The District Attorneys and the Executive Office of Public Safety and Security

Team Up to Understand and Prevent Intimate Partner Homicides

In an effort to better understand and to help prevent domestic partner homicides in Massachusetts, the EOPSS and MDAA drafted a data collection survey utilized by the 11 District Attorney’s Offices to review details of 47 intimate partner (IP) homicides that occurred between 2005 and 2007.  The EOPSS initiated this effort by meeting with MDAA, Jane Doe, Inc., the Governor’s Council to Address Sexual and Domestic Violence and the Department of Public Health to gain a better understanding of the circumstances and characteristics of intimate partner homicide.  The 11 District Attorneys conducted a three-year review of homicides where the victim was a spouse, former spouse, live-in partner, former live-in partner, boy/girlfriend, or former boy/girlfriend of the assailant.  The EOPSS then published two reports:  Massachusetts Intimate Partner Homicide Review – An Overview of District Attorney Cases between 2005 and 2007 ; andAnalysis of Intimate Partner Homicides in Massachusetts – An Overview of Supplementary Homicide Report Cases between 1986 and 2007

The following are highlights from the Massachusetts Intimate Partner Homicide Review – An Overview of District Attorney Cases between 2005 and 2007:

  • The number of intimate partner homicides has increased each year from 2005 through 2007.

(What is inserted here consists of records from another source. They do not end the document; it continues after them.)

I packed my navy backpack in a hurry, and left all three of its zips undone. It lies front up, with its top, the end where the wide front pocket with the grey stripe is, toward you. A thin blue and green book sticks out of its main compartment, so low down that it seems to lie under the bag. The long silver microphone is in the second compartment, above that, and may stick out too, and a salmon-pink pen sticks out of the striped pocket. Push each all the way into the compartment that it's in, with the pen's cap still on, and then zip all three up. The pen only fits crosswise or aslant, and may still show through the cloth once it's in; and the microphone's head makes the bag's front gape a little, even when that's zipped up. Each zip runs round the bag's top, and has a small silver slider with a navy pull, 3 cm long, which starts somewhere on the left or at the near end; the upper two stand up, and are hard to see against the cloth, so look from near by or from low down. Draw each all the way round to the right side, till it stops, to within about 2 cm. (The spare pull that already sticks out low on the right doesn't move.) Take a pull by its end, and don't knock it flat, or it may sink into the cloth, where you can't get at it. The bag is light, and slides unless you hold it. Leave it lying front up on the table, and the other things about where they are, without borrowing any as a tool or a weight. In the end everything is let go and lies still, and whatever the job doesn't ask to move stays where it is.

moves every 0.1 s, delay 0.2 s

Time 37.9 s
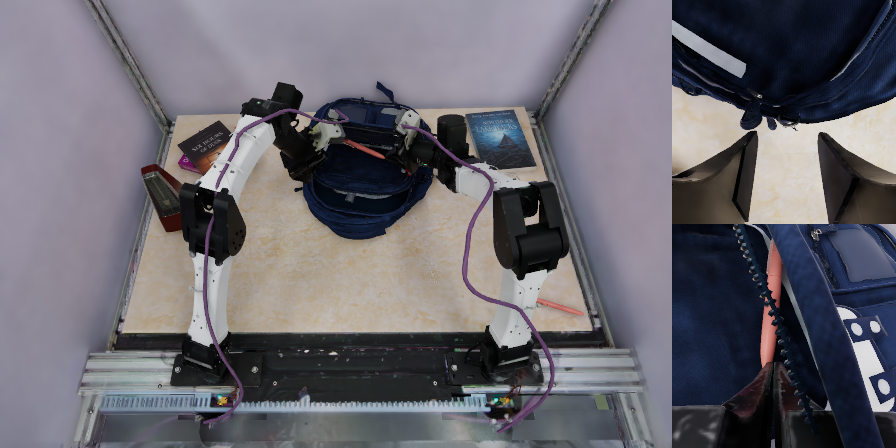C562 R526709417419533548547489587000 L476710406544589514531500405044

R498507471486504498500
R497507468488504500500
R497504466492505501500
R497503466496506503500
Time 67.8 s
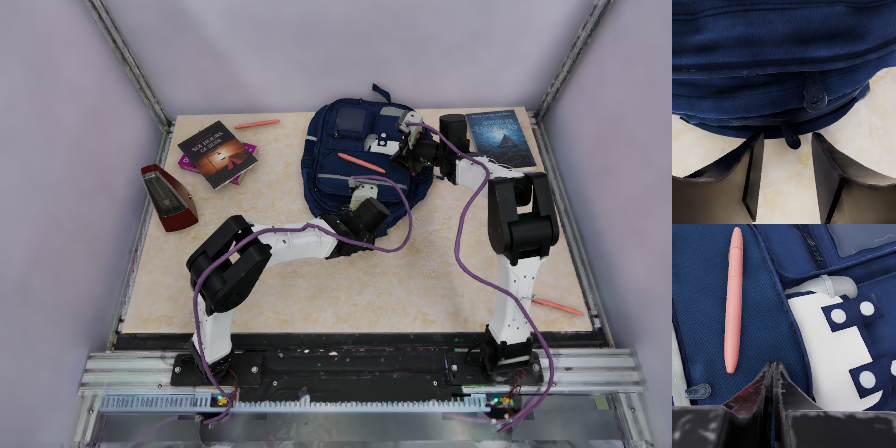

  • The distribution of IP homicides was fairly even across most DA offices.  Worcester, Essex, and Middlesex Counties had the highest number of IP homicides, while Dukes, Hampshire, Franklin, Nantucket and Norfolk Counties had no IP homicides (as per the definition of IP homicide used for this analysis).
  • IP homicide victims and assailants were usually very close in age and generally of the same race.

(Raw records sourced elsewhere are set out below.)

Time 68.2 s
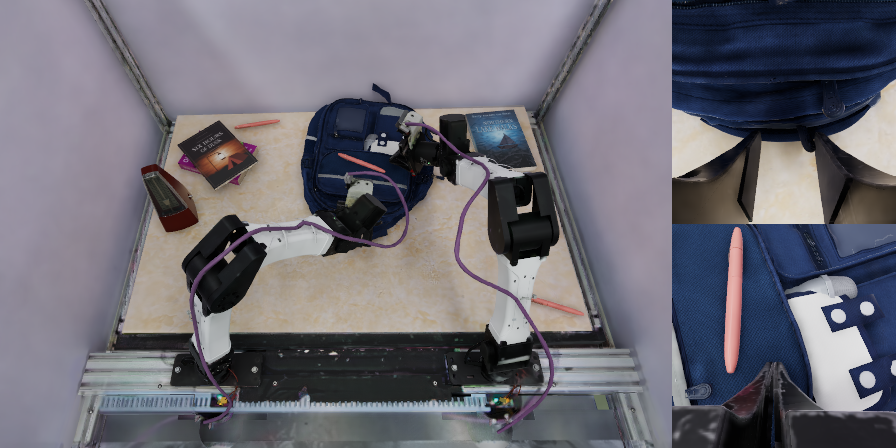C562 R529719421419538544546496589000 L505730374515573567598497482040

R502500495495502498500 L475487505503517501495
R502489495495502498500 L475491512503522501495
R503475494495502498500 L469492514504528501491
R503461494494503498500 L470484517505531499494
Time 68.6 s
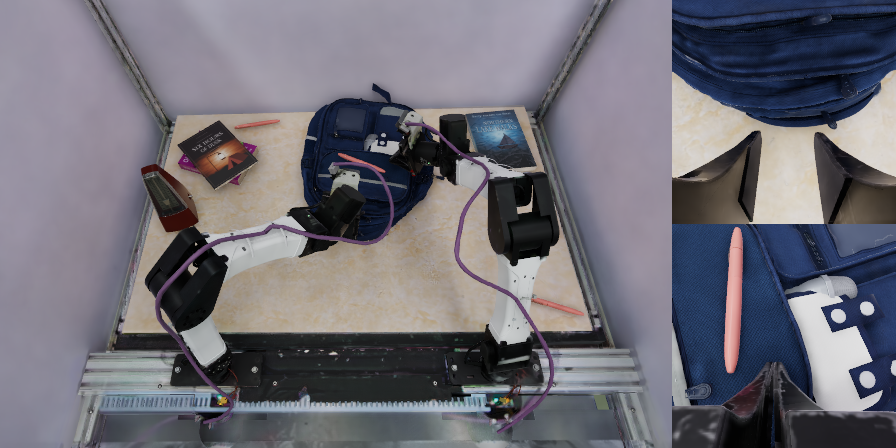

  • Most IP homicide victims were female (85%) and most assailants were male (87%).
  • Victims and assailants were generally married (55% of cases).

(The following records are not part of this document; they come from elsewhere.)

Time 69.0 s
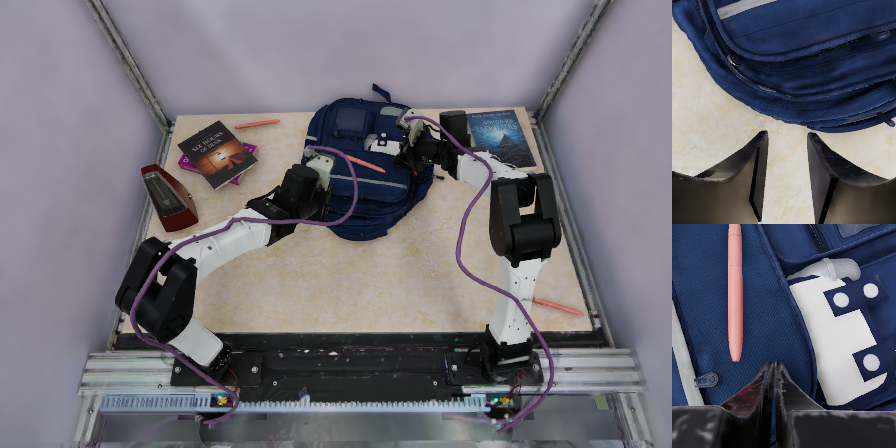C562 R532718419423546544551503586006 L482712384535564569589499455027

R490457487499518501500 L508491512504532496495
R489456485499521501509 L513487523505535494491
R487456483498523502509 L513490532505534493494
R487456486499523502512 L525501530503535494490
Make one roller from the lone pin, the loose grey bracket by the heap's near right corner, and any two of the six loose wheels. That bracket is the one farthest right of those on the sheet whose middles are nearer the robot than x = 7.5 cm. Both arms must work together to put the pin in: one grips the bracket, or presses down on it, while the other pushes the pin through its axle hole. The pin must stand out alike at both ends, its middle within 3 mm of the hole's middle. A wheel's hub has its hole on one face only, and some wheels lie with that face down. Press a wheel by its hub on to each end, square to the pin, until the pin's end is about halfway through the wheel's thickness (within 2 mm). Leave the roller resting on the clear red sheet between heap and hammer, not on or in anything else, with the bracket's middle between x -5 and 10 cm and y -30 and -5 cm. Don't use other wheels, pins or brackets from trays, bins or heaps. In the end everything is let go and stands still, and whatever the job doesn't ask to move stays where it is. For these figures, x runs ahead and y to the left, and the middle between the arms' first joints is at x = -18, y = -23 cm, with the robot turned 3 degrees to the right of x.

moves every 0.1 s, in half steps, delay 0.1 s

  • The assailant committed suicide within 24 hours of the homicide in 28% of the cases.
  • Intoxication and illegal drug use did not factor into the homicide for many of the cases analyzed.
  • The most common motive for IP homicides was the ending of the relationship (20% of cases).
  • IP homicide victims were most commonly killed (37%) in the home shared by the victim and assailant.
  • Almost half (45%) of assailants were charged with a previous violent crime.  Of those charged with a previous violent crime, all had at least one prior charge involving some type of assault.